袭爵血路 > 我在殡仪馆写作业的那些年 > 第五十八章 归处

第五十八章 归处

    中秋过后,日子又恢复了平常。

    孟怀远在翠屏巷老宅养了两天,身体没什么大碍,只是精神还不太好。袁玄清借他的身体站了不到一炷香的时间,但那段时间里他的意识被完全覆盖了,自己什么都不知道,醒来之后只觉得浑身酸疼,像被人把骨头拆了一遍又装回去。他说周静渊当年在封棺之前问过他一个问题——“如果有一天,有个东西住进你身体里,你能分得清哪个是你自己吗?”他当时觉得这是哲学问题,现在知道不是了。陈渡把三面铜镜留给了他,说袁玄清的残魂散了,镜子也用不上了,留给他做研究。孟怀远接过镜子,把三面镜并排放在书桌上,看了很久。三面镜背上三道镇魂符暗金的纹路在阳光下微微反光,和散在各地再也拼不回来的袁玄清魂魄碎片一样安静。

    许昭的手腕上三道疤已经完全不痒了。回到学校之后他又去图书馆查了苍梧山的资料,查到一首很老的民谣,唱的是苍梧山上的松树和山下的姑娘。歌里有一句歌词和他在柳湾听到的那首几乎一模一样,只是最后一句不同——不是“山空水自流”,而是“人归月满楼”。他把这段歌词抄在一张便签上,夹进那本从图书馆借来的书里。书还回去的时候,他犹豫了一下,把便签留下了,贴在宿舍书桌的隔板上,和那个深蓝色的布袋并排。

    陈渡回归了正常的大学生活。
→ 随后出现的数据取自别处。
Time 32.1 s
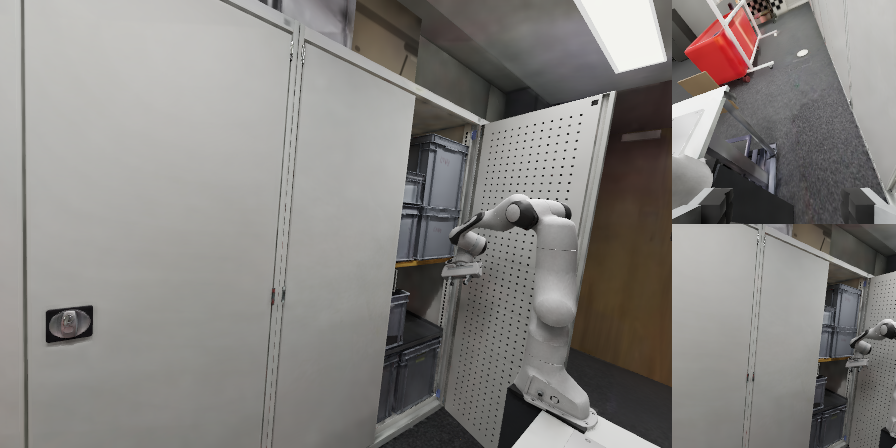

周野对他频繁请假颇有微词,周末拉着他又去了一趟旧货市场,说上次那面锈镜子不算数,这次得淘个真正的好东西。陈渡陪他转了一圈,什么也没买。旧货市场还是那个旧货市场,老头还坐在马扎上抽烟,摊位上的东西换了一批又一批,但没有再出现过任何让他掌心发凉的东西。回宿舍的路上他收到一条短信,是沈知秋发来的:书店门口的黑板被隔壁茶叶店大姐换了个新花边,推荐书目写的是《庄子》和《淮南子》,旁边还画了只歪歪扭扭的纸鹤。她问我你什么时候回来,我说你上大学去了,她说那行,花边她画,内容等你放假回来写。陈渡看着这条短信,把手机揣回兜里。周野在旁边催他快点走,说食堂的红烧肉限量供应去晚了就没了。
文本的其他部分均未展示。